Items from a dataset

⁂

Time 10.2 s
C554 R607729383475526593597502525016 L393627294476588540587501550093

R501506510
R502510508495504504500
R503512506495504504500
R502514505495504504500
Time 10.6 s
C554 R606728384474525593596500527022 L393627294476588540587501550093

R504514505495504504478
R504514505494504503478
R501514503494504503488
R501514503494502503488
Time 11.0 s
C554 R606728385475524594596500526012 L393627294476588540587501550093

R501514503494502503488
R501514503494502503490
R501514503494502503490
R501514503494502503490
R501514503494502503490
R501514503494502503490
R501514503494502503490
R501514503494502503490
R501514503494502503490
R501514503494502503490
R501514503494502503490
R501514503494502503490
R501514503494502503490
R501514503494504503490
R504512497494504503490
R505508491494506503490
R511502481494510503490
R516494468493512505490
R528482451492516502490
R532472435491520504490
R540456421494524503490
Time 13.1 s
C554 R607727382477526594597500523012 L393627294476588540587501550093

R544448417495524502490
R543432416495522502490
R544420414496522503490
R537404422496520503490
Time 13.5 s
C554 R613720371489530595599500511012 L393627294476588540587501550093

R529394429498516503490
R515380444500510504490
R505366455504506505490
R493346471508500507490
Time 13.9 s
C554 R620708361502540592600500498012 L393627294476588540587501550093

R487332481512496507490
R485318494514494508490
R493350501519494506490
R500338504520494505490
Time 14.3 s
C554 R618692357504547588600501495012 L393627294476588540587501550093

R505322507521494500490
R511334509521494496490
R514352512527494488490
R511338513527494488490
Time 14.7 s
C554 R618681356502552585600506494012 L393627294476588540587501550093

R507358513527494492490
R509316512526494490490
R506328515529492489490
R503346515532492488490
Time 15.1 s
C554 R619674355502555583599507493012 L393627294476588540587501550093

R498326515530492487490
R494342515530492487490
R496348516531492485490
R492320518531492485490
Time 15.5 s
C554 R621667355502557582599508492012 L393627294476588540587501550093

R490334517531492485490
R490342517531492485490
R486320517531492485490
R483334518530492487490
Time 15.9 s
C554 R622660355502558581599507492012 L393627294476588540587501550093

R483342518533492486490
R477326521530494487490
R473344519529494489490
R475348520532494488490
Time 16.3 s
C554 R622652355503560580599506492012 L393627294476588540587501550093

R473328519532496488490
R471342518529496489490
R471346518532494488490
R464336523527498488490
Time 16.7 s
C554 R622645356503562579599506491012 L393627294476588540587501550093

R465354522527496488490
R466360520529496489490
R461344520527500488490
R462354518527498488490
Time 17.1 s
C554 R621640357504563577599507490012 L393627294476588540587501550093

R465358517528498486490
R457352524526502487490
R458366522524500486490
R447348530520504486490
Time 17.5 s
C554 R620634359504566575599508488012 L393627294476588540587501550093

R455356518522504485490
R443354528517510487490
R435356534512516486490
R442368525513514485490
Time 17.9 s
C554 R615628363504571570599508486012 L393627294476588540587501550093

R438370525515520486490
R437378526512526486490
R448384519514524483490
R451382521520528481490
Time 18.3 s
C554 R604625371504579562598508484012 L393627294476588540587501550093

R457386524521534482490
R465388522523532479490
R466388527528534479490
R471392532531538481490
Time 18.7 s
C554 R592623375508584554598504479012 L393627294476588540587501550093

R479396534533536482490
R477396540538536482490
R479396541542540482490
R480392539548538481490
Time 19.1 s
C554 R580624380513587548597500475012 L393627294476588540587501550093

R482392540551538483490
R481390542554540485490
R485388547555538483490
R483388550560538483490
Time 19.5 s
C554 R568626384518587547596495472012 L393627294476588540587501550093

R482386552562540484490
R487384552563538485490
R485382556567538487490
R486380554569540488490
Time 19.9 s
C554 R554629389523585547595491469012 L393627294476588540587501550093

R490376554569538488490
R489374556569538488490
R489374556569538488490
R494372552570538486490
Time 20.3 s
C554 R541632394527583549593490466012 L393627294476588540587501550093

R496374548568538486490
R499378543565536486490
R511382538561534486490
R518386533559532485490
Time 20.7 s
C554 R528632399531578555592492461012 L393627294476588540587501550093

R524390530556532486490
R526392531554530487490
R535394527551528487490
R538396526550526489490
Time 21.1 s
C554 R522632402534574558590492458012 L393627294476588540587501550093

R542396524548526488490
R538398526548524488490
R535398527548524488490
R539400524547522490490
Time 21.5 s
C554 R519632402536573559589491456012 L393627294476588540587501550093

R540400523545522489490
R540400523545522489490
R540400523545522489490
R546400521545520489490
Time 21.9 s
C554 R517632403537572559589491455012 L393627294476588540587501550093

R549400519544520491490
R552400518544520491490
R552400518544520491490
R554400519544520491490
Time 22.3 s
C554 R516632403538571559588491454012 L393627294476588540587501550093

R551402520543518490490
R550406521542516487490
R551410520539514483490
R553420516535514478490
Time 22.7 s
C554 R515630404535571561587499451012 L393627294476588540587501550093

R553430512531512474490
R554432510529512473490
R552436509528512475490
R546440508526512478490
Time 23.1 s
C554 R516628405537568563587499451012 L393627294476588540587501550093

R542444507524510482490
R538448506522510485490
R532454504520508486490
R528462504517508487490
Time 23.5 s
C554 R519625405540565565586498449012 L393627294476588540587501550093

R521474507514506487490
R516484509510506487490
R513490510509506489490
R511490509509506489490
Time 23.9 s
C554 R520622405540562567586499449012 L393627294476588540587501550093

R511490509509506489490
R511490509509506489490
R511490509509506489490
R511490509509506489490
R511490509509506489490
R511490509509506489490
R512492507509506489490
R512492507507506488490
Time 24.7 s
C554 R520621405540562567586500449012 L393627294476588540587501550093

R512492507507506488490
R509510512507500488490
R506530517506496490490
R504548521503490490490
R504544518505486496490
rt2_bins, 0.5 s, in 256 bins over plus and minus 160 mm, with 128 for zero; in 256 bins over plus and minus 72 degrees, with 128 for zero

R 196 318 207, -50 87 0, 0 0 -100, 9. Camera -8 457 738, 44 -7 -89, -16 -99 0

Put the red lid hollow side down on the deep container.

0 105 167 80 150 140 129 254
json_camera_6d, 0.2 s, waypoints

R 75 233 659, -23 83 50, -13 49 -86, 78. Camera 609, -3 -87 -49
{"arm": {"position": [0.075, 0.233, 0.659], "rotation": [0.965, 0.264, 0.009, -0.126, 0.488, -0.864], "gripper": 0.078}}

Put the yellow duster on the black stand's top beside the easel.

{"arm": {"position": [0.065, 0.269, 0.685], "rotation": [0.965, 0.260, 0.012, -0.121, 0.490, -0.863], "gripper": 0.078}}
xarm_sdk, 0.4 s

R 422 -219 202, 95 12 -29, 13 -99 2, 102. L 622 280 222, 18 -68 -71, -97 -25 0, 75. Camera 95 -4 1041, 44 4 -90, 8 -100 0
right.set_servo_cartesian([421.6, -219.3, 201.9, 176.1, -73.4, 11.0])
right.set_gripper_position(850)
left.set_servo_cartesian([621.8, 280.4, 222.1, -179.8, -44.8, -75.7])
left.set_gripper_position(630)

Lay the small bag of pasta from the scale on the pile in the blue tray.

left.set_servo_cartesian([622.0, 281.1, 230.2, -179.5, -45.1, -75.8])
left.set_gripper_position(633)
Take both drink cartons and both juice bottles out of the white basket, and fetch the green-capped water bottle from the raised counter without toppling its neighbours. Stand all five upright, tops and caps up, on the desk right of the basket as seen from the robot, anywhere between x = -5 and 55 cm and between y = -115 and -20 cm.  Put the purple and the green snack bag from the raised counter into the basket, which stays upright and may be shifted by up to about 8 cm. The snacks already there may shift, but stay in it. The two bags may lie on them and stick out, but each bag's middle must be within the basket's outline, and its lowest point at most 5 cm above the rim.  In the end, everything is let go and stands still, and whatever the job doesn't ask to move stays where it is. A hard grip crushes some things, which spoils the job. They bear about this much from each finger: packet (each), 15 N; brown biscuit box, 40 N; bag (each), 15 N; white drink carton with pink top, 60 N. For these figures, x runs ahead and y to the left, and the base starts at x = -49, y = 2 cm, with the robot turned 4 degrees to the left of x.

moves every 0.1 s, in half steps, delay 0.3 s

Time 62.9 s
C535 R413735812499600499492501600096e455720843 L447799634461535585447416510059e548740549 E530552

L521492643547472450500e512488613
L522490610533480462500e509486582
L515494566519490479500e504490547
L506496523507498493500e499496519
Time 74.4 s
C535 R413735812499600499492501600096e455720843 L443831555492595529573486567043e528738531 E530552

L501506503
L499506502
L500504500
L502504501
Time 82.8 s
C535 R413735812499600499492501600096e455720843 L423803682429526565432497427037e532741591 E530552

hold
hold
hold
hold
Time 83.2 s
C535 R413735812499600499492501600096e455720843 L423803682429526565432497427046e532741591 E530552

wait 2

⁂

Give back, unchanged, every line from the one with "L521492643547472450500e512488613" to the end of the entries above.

L521492643547472450500e512488613
L522490610533480462500e509486582
L515494566519490479500e504490547
L506496523507498493500e499496519
Time 74.4 s
C535 R413735812499600499492501600096e455720843 L443831555492595529573486567043e528738531 E530552

L501506503
L499506502
L500504500
L502504501
Time 82.8 s
C535 R413735812499600499492501600096e455720843 L423803682429526565432497427037e532741591 E530552

hold
hold
hold
hold
Time 83.2 s
C535 R413735812499600499492501600096e455720843 L423803682429526565432497427046e532741591 E530552

wait 2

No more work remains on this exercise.